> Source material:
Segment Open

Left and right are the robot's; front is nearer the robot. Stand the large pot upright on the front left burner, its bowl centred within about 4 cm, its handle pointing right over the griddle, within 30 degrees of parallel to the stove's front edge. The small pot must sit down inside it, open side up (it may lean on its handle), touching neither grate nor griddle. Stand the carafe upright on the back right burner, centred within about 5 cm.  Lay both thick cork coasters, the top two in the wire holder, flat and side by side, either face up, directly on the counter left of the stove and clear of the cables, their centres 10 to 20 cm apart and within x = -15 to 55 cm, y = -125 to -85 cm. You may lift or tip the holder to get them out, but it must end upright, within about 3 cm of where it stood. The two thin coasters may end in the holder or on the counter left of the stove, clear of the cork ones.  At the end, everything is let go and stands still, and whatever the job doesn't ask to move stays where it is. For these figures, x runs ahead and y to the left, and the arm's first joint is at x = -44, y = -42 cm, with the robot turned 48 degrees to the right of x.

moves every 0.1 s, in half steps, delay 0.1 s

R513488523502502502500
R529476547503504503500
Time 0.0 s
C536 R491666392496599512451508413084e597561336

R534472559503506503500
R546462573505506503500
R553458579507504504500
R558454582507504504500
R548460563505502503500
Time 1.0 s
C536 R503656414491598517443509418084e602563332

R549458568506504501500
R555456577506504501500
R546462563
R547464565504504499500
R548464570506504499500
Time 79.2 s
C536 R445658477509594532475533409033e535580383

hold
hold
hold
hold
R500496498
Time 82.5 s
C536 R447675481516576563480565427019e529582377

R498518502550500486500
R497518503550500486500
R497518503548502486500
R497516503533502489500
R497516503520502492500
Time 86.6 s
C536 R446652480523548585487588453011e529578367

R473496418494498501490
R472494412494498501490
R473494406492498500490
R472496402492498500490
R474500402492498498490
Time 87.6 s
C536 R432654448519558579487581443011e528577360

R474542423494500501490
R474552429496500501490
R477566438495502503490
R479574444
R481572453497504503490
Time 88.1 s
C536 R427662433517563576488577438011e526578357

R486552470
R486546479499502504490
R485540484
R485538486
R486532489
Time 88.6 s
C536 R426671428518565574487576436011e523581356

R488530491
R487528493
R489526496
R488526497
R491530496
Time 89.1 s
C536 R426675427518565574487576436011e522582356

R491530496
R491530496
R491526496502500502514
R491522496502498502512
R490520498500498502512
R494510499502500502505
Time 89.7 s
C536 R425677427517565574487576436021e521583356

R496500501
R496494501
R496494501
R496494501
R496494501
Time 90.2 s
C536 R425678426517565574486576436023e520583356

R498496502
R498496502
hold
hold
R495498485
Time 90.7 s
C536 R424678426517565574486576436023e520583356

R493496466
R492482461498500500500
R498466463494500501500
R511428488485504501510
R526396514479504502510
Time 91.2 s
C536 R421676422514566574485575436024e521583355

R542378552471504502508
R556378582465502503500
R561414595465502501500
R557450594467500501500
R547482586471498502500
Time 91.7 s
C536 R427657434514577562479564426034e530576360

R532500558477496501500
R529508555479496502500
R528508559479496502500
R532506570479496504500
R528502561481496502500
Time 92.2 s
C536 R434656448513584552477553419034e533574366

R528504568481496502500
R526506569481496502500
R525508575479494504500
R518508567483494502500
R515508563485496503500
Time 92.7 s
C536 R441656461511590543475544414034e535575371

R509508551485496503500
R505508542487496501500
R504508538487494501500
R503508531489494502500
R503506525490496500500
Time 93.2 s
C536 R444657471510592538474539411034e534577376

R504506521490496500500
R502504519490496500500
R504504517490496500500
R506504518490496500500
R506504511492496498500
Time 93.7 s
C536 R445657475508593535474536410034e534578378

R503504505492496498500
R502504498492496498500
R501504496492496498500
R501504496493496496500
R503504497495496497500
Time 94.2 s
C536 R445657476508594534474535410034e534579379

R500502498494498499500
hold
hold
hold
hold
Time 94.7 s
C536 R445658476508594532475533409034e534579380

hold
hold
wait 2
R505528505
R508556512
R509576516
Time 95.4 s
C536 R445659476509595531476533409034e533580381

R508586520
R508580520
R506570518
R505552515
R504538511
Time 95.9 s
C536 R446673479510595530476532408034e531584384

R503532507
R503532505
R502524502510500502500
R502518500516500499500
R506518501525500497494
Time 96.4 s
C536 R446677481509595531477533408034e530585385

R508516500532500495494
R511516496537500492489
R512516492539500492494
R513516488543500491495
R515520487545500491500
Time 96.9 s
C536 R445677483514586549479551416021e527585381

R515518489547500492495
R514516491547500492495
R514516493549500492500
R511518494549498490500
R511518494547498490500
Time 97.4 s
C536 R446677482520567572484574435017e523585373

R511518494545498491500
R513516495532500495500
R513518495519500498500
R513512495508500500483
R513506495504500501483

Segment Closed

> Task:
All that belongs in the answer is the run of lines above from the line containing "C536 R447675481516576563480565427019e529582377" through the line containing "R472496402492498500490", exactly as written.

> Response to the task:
C536 R447675481516576563480565427019e529582377

R498518502550500486500
R497518503550500486500
R497518503548502486500
R497516503533502489500
R497516503520502492500
Time 86.6 s
C536 R446652480523548585487588453011e529578367

R473496418494498501490
R472494412494498501490
R473494406492498500490
R472496402492498500490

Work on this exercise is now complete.